The war in the south in 1780 and 1781 also provided evidence of the value of rifles. Both Morgan at Cowpens (17 January 1781) and Greene at Guilford Courthouse (15 March 1781) deployed rifle-armed militiamen where they would not have to stand unsupported against British bayonets. The earlier action at Kings Mountain, South Carolina (7 October 1780), demonstrated a different lesson, that rifle-armed frontiersmen could beat a smaller number of bayonet-armed Loyalists on steep and heavily wooded terrain utterly unsuited to any version of linear tactics. It is ironical that this victory was won over Major Patrick Ferguson, Britain's foremost exponent of the rifle. Ferguson had invented an advanced breech-loading rifle, a hundred examples of which were issued to a corps of picked marksmen during the Brandywine campaign. These weapons, which were withdrawn from service when Ferguson was wounded and the corps disbanded, supplemented the thousand Pattern 1776 muzzle-loading rifles, with twenty-eight-inch barrels, issued in 1777 to light infantry companies and a few Loyalist units to counter the American long rifle. An estimated four thousand short-barreled rifles were available to the jägers who came to America as part of the German mercenary contingents; some were personal weapons, others were standard military models.
SEE ALSO Abercromby, Sir Robert; Bayonets and Bayonet Attacks; Cowpens, South Carolina; Cresap, Michael; Ewald, Johann von; Ferguson, Patrick; Guilford Courthouse, North Carolina; Hanger, George; Kings Mountain, South Carolina; Light Infantry; Matson's Ford, Pennsylvania; Morgan, Daniel; Muskets and Musketry; Mutiny on Prospect Hill; Simcoe, John Graves; Thompson, William; Thompson's Pennsylvania Rifle Battalion; Whitemarsh, Pennsylvania.
BIBLIOGRAPHY
Higginbotham, Don. Daniel Morgan: Revolutionary Rifleman. Chapel Hill: University of North Carolina Press, 1961.

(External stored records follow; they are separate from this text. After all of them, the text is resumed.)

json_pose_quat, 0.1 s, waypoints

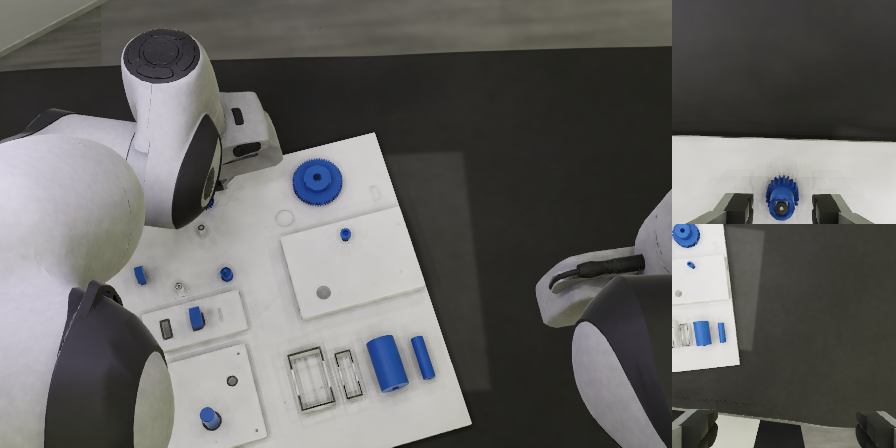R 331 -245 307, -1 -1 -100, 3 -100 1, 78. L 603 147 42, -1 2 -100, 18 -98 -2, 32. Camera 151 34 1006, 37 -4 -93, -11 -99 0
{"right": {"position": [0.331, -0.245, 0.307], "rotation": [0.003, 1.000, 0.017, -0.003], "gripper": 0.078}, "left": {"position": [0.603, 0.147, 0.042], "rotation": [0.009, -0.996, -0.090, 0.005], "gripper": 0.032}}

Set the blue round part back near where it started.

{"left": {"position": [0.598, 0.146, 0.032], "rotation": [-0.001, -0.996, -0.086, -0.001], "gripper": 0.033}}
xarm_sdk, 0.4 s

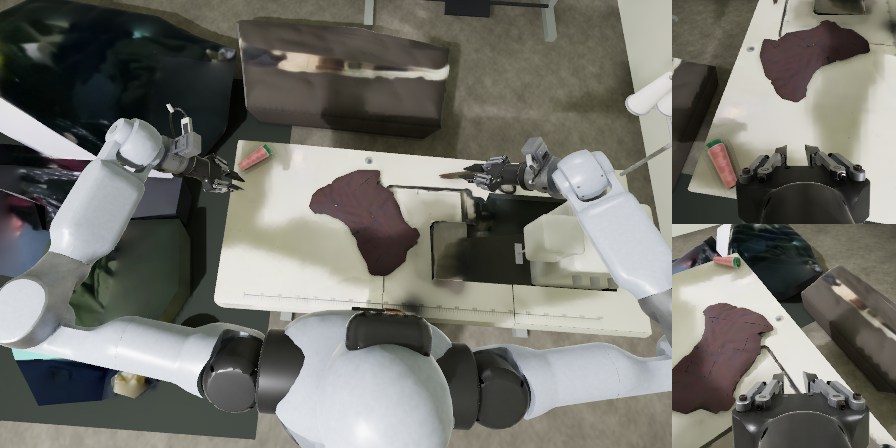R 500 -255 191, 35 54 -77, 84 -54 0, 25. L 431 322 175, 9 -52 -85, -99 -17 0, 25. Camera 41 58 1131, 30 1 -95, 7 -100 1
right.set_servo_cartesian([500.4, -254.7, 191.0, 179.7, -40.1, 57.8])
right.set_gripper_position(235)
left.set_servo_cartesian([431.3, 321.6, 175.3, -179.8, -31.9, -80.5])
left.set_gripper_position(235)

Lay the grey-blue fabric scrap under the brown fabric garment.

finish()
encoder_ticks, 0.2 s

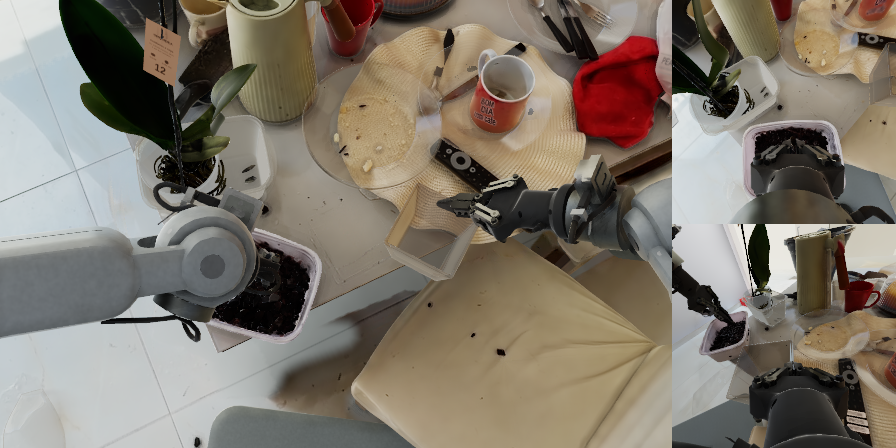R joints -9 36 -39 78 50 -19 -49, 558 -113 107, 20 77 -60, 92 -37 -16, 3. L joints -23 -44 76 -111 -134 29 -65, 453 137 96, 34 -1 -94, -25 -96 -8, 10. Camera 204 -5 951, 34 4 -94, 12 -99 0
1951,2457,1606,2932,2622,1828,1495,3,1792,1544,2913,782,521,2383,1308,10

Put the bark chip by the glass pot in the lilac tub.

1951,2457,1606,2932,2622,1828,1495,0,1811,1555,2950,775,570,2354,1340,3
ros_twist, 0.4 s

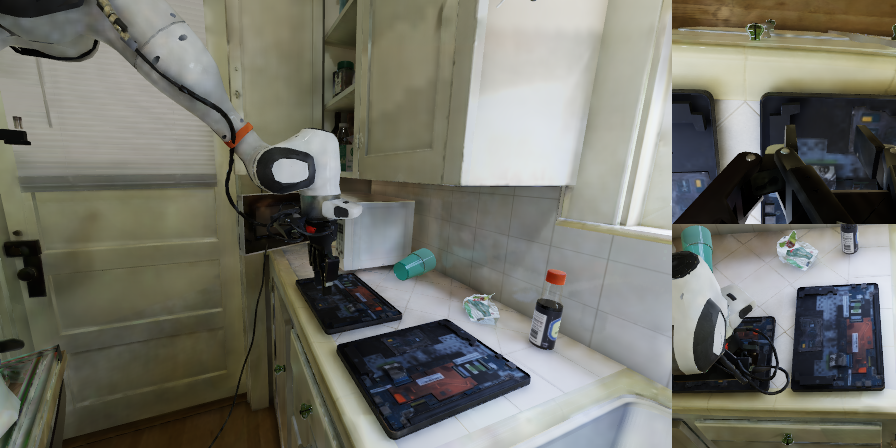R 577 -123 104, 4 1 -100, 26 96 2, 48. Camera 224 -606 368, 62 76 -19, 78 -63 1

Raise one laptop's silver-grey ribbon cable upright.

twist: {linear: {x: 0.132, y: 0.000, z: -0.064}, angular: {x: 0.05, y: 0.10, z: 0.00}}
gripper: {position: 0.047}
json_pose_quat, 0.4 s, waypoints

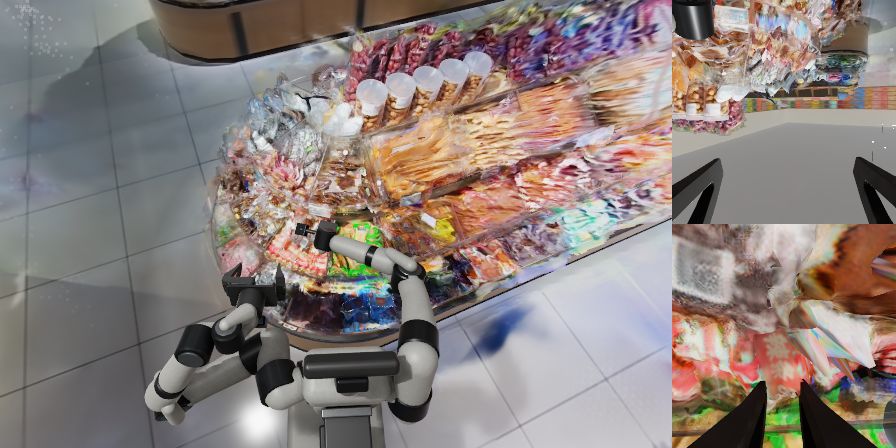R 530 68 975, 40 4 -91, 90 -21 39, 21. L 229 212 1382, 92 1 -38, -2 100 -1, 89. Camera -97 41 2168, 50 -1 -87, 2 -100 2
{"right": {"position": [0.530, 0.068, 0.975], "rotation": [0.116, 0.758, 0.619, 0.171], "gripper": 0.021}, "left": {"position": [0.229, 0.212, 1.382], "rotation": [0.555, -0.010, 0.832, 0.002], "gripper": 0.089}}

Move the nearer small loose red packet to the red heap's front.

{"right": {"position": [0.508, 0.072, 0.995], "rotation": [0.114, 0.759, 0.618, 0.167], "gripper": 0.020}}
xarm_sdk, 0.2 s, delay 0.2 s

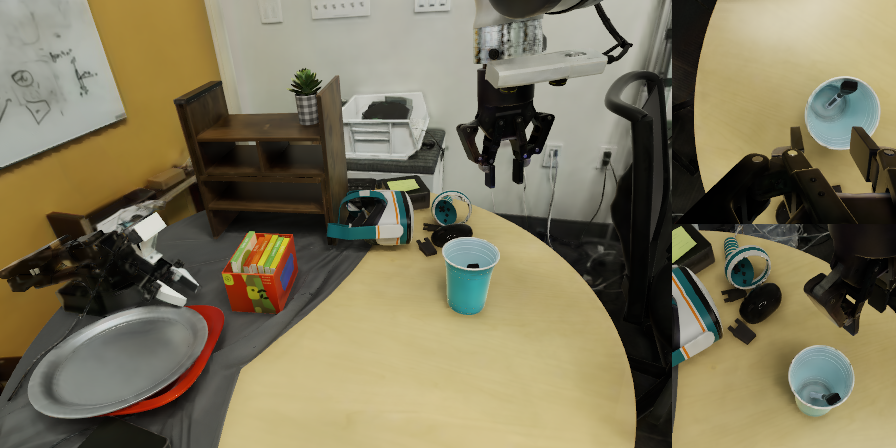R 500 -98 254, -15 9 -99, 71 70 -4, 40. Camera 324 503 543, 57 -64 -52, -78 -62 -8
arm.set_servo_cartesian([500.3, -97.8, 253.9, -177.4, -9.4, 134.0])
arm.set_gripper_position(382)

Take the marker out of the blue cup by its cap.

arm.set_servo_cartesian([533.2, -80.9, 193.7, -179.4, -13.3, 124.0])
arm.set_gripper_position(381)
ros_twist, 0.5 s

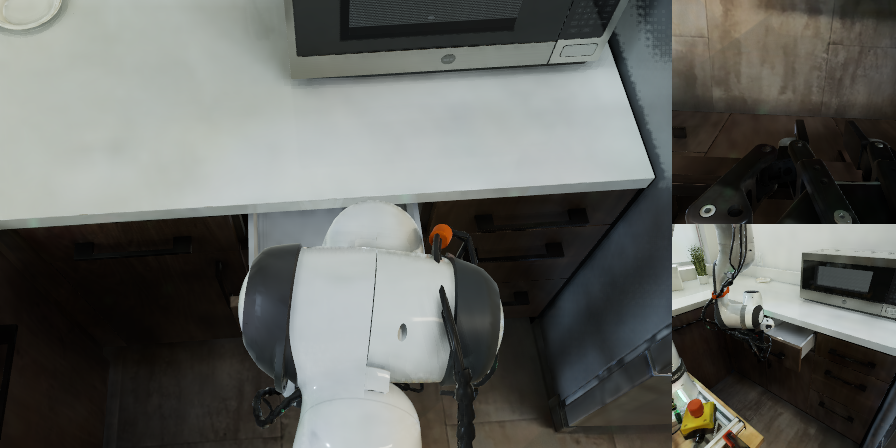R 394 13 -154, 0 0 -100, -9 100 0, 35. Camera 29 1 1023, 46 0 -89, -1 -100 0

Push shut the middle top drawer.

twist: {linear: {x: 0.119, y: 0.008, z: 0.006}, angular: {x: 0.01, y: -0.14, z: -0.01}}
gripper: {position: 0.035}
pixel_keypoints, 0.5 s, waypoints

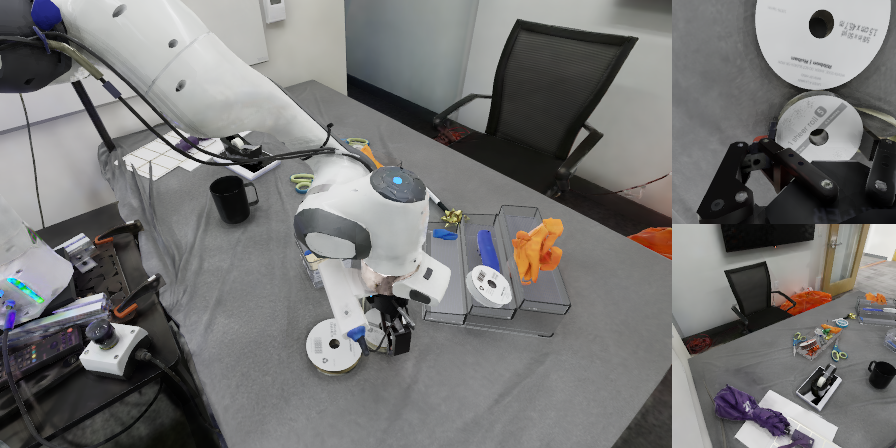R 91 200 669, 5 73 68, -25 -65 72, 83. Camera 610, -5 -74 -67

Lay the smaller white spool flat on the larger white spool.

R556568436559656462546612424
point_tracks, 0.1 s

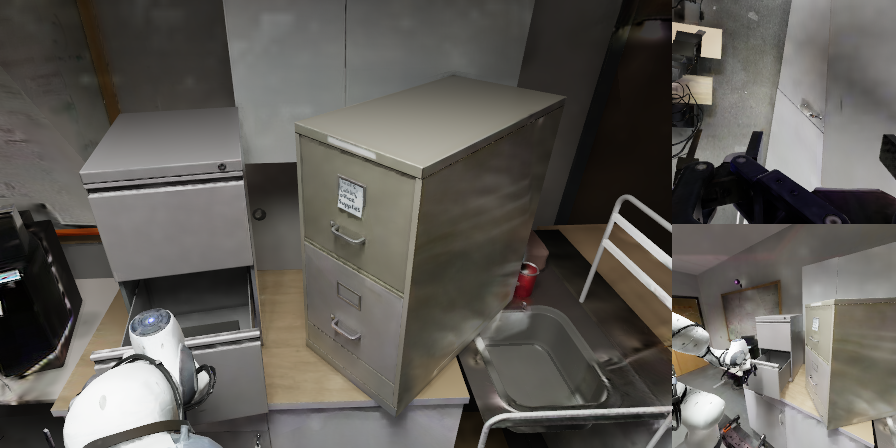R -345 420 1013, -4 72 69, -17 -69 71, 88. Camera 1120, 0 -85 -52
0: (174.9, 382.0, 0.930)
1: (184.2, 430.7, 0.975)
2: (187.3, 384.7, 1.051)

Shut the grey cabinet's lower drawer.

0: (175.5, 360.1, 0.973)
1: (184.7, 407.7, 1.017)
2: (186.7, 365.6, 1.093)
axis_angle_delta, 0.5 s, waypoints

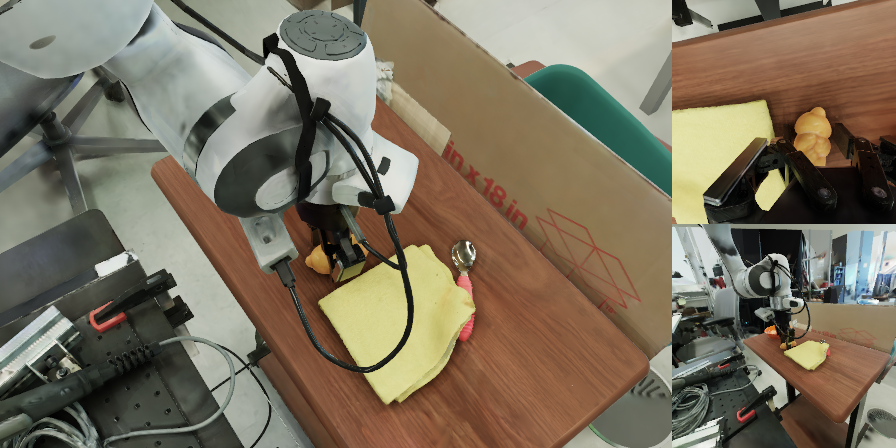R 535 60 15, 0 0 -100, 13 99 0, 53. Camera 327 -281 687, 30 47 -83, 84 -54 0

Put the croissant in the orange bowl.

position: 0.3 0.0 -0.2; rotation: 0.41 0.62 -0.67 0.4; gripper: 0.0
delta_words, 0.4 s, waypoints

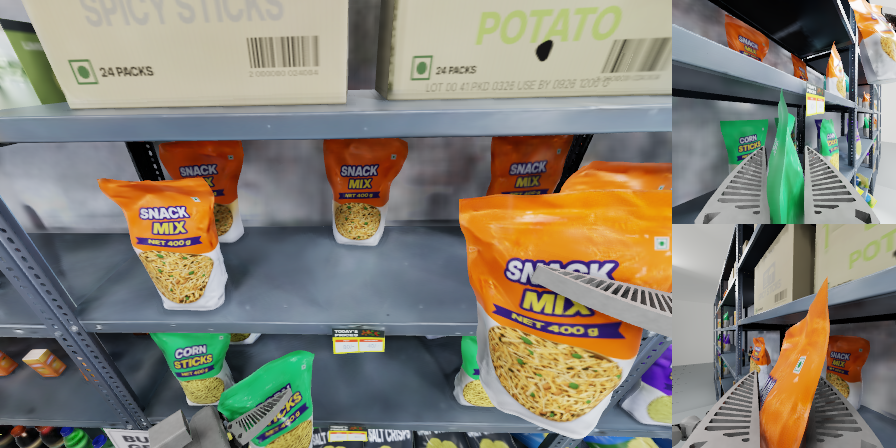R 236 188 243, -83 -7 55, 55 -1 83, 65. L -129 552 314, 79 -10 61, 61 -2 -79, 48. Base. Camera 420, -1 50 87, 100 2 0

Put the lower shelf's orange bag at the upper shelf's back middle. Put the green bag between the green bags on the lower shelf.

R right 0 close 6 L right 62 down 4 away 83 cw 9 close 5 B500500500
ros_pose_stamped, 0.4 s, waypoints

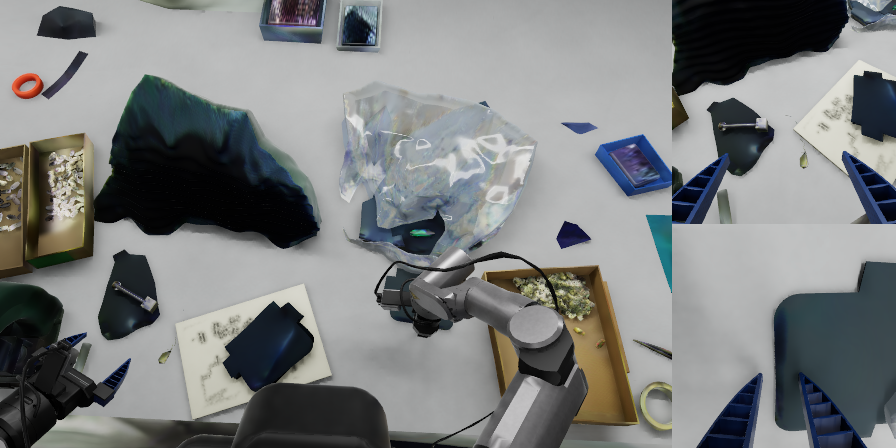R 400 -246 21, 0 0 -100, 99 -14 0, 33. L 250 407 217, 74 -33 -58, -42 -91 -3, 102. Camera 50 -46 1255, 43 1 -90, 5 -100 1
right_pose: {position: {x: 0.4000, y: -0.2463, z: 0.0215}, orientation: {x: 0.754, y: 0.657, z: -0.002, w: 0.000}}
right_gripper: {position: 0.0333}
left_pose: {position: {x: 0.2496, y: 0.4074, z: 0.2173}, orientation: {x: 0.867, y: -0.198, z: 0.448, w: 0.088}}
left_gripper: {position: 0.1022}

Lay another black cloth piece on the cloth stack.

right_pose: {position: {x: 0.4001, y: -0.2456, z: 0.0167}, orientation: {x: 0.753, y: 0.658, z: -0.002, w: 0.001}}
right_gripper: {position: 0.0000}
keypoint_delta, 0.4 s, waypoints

Neumann, George C. Battle Weapons of the American Revolution. Texarkana, Tex.: Surlock Publishing Company, 1998.
Peterson, Harold L. Arms and Armor in Colonial America, 1526–1783. Harrisburg, Pa.: Stackpole, 1956.
Smith, Paul H. et al., eds. Letters of Delegates to Congress, 1774–1789. Vol. 1: August 1774–August 1775. Washington, D.C.: Library of Congress, 1976.
Washington, George. The Papers of George Washington, Revolutionary War Series. Vol. 10: June-August 1777. Edited by Philander D. Chase et al. Charlottesville: University Press of Virginia, 2000.